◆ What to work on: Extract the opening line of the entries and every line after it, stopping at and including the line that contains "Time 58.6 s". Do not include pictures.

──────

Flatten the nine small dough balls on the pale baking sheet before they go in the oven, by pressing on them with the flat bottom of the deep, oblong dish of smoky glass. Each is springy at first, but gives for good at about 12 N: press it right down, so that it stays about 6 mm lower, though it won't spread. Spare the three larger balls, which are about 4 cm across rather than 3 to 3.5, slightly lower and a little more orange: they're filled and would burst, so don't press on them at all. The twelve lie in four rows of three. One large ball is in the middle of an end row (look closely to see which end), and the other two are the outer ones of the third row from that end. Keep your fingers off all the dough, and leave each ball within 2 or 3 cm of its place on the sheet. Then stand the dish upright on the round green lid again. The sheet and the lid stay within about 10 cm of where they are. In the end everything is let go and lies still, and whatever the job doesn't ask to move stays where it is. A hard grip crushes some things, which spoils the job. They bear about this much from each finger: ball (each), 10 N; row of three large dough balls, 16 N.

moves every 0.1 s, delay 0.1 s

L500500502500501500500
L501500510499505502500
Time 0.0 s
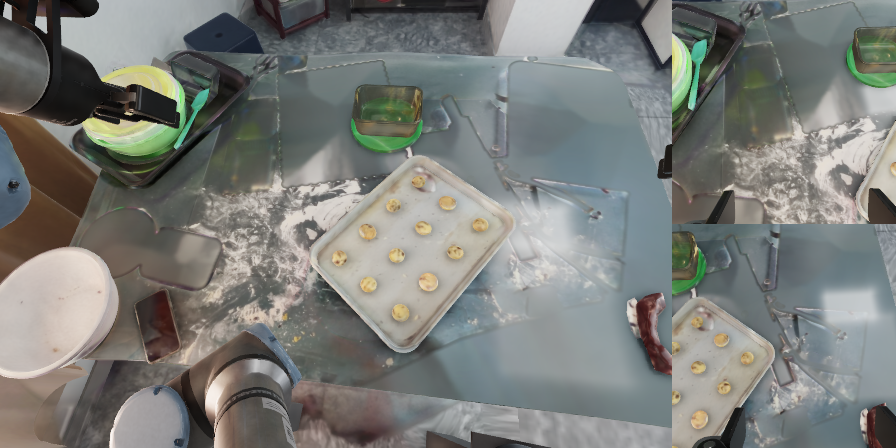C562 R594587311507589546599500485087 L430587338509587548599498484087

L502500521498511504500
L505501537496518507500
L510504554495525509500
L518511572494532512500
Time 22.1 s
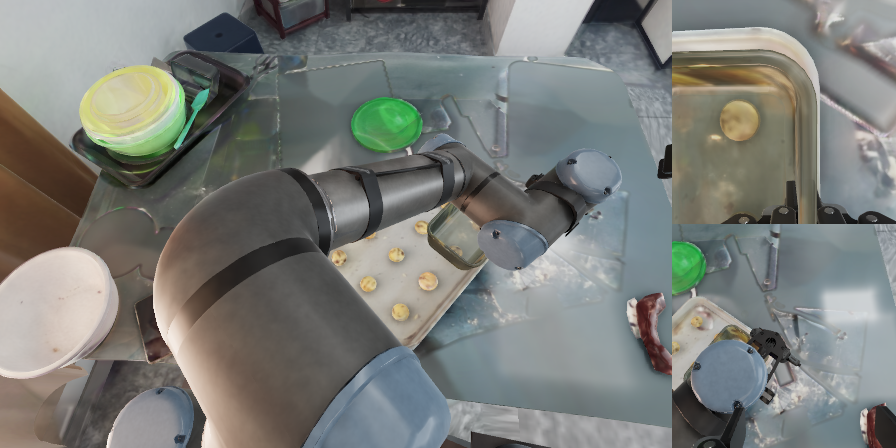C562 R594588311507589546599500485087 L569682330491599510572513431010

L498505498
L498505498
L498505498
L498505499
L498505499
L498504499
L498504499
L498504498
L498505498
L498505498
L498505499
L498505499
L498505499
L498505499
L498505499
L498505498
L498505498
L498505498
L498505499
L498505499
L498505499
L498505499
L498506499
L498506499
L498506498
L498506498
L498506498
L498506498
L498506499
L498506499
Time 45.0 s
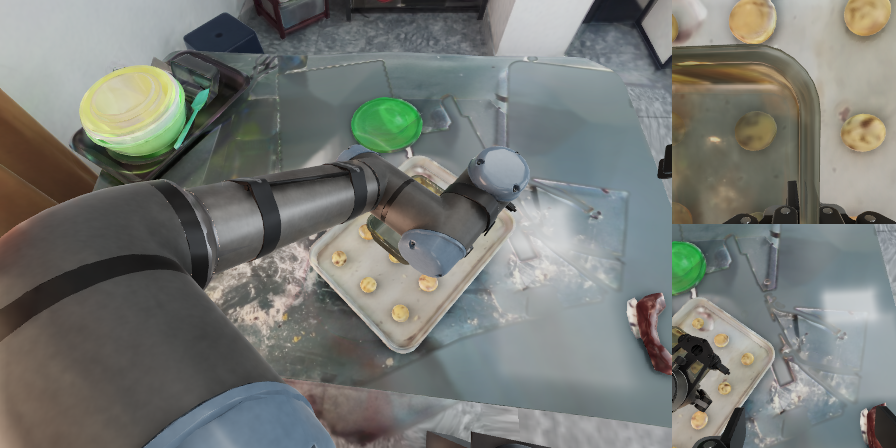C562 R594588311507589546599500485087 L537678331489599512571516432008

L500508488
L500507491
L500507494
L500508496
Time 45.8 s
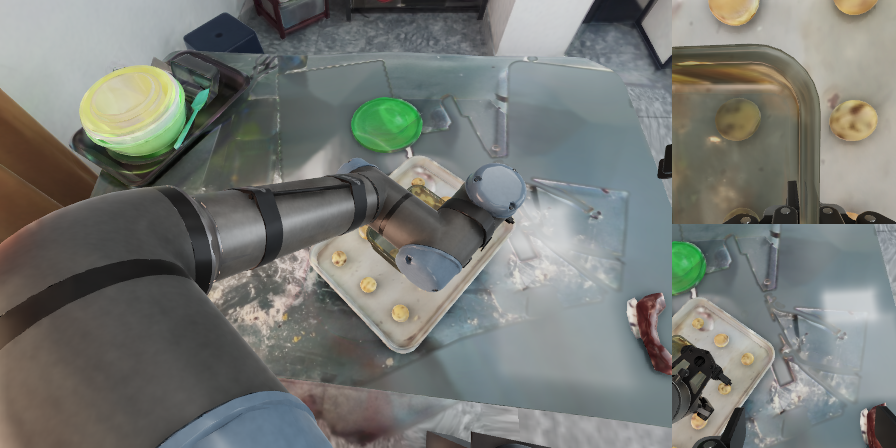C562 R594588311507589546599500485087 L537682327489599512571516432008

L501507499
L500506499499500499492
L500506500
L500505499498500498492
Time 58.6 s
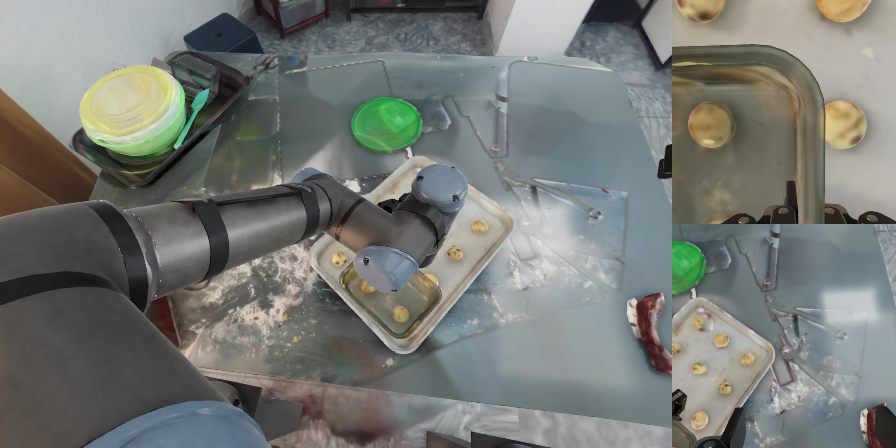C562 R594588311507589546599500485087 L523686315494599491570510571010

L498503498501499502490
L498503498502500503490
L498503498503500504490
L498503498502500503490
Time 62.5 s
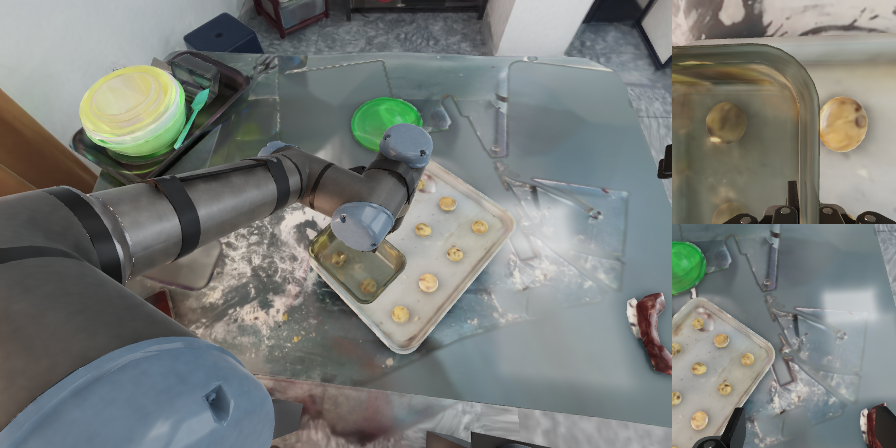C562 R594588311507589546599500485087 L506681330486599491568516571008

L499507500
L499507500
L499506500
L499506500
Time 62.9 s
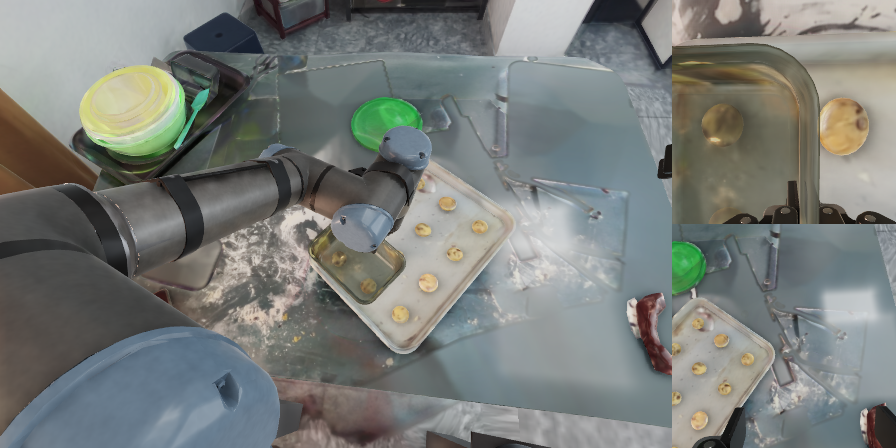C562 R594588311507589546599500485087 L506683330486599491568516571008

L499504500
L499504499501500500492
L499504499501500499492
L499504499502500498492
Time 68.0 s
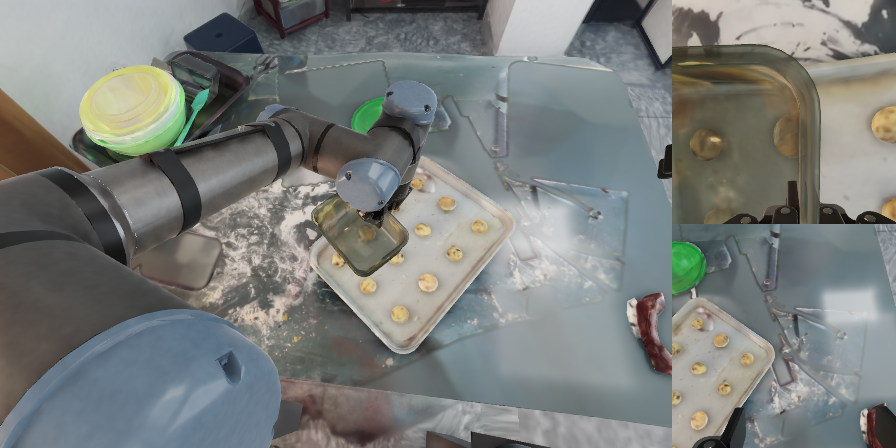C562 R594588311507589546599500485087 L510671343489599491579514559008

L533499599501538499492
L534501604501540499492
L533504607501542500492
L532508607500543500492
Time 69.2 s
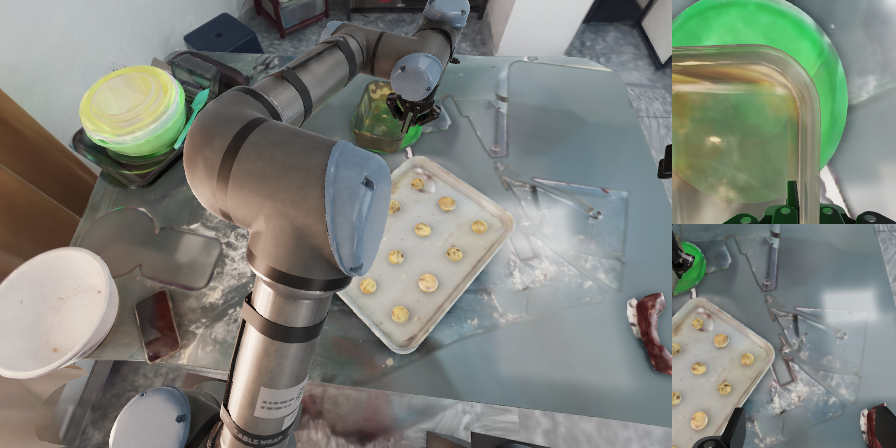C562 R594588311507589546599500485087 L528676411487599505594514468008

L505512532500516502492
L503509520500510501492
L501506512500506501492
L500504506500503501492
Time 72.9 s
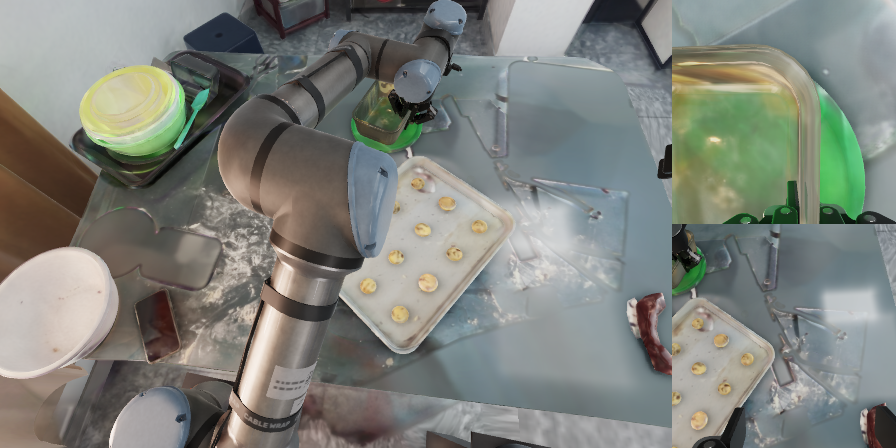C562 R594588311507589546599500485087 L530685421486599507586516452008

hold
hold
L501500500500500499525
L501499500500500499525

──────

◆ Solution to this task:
Flatten the nine small dough balls on the pale baking sheet before they go in the oven, by pressing on them with the flat bottom of the deep, oblong dish of smoky glass. Each is springy at first, but gives for good at about 12 N: press it right down, so that it stays about 6 mm lower, though it won't spread. Spare the three larger balls, which are about 4 cm across rather than 3 to 3.5, slightly lower and a little more orange: they're filled and would burst, so don't press on them at all. The twelve lie in four rows of three. One large ball is in the middle of an end row (look closely to see which end), and the other two are the outer ones of the third row from that end. Keep your fingers off all the dough, and leave each ball within 2 or 3 cm of its place on the sheet. Then stand the dish upright on the round green lid again. The sheet and the lid stay within about 10 cm of where they are. In the end everything is let go and lies still, and whatever the job doesn't ask to move stays where it is. A hard grip crushes some things, which spoils the job. They bear about this much from each finger: ball (each), 10 N; row of three large dough balls, 16 N.

moves every 0.1 s, delay 0.1 s

L500500502500501500500
L501500510499505502500
Time 0.0 s
C562 R594587311507589546599500485087 L430587338509587548599498484087

L502500521498511504500
L505501537496518507500
L510504554495525509500
L518511572494532512500
Time 22.1 s
C562 R594588311507589546599500485087 L569682330491599510572513431010

L498505498
L498505498
L498505498
L498505499
L498505499
L498504499
L498504499
L498504498
L498505498
L498505498
L498505499
L498505499
L498505499
L498505499
L498505499
L498505498
L498505498
L498505498
L498505499
L498505499
L498505499
L498505499
L498506499
L498506499
L498506498
L498506498
L498506498
L498506498
L498506499
L498506499
Time 45.0 s
C562 R594588311507589546599500485087 L537678331489599512571516432008

L500508488
L500507491
L500507494
L500508496
Time 45.8 s
C562 R594588311507589546599500485087 L537682327489599512571516432008

L501507499
L500506499499500499492
L500506500
L500505499498500498492
Time 58.6 s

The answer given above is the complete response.